Vous avez dit historique...

Les édiles genevois et les responsables de la sécurité sont tout frétillants à l’approche de la prochaine rencontre, mercredi 16 juin 2021 à Genève, entre le Président Poutine et le Président Biden. L’armée suisse y voit, paraît-il, une «opportunité de montrer ce dont elle est capable». N’étant pas un va-t-en-guerre, j’espère pour ma part qu’elle n’aura pas à le montrer.
Si d’aventure quelques trublions venait gâcher la fête, je suis certain que les forces de l’ordre sauraient se montrer à la hauteur. D’autant plus que le dispositif semble, visiblement, bien préparé autour de l’hôtel Intercontinental, malgré l’étroitesse des délais. Trois mille cinq-cents personnes sont mobilisées parmi les effectifs helvétiques, sans compter les agents discrets des grandes puissances en présences.

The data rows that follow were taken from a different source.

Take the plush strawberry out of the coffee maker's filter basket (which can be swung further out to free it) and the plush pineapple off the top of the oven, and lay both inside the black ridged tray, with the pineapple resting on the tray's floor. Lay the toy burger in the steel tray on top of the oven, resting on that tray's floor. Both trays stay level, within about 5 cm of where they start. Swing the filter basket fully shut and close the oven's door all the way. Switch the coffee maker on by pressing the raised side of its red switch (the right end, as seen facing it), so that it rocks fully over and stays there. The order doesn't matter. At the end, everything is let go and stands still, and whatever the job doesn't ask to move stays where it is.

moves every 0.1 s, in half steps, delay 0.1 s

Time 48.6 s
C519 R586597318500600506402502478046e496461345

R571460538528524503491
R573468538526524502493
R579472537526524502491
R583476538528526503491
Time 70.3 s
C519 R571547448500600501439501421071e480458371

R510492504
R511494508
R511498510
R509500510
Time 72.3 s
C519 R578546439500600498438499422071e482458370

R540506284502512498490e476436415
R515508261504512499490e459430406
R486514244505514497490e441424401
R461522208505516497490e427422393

J’épingle le qualificatif d’«historique» collé à cette rencontre par les médias genevois. Évidemment, ce qu’il y aura d’historique mercredi prochain, ce n’est pas la présence dans le comité d’accueil de Frédérique Perler, maire de Genève, ni de Serge Dal Busco le président du Conseil d’État genevois; c’est la présence, sur le sol de la cité de Calvin, haut lieu de rencontres internationales, des chefs de deux États stratégiquement et militairement antagonistes, la Fédération de Russie et les États-Unis d’Amérique.

J’ajoute deux sous dans la musique; et ce n’est pas pour doucher l’enthousiasme populaire ni pour regretter les désagréments de circulation que l’événement ne manquera pas de provoquer pour les citoyens et autres manants de Genève. Cette rencontre qualifiée d’historique ne l’est pas tout-à-fait. Les deux hommes se connaissent, et se sont déjà rencontrés lorsque le Président américain était vice-président. Rentrés chacun dans son pays, devant les médias locaux, ils n’ont pas ménagés les qualificatifs injurieux envers leur partenaire. Ce qui n’augure pas de résultats très encourageants de leur prochaine rencontre. De ce point de vue, la rencontre organisée jadis à Genève entre Gorbatchev et Reagan présentait une tout autre dimension historique.

De plus la rencontre d’aujourd’hui entre Biden et Poutine laisse dans l’ombre un grand absent, le Président chinois. Car les rapports stratégiques mondiaux ne sont plus ce que laissent penser cette rencontre de Genève, comme si nous étions restés à l’époque de la guerre froide. La politique américaine, suivie bêtement par celle de l’Union européenne, pousse la Russie dans les bras de la Chine. Les Américains feignent de croire que le danger vient de l’Est de l’Europe, alors que la Russie ne pèse économiquement plus grand’chose – à peine plus que l’Espagne – et qu’elle ne tire son aura que de son armement.

Il ne reste plus qu’à espérer que l’armée suisse n’ait pas à montrer ce dont qu’elle est capable et que la rencontre à Genève des deux puissances contribue à détendre l’hostilité pour éloigner le bruit des armes.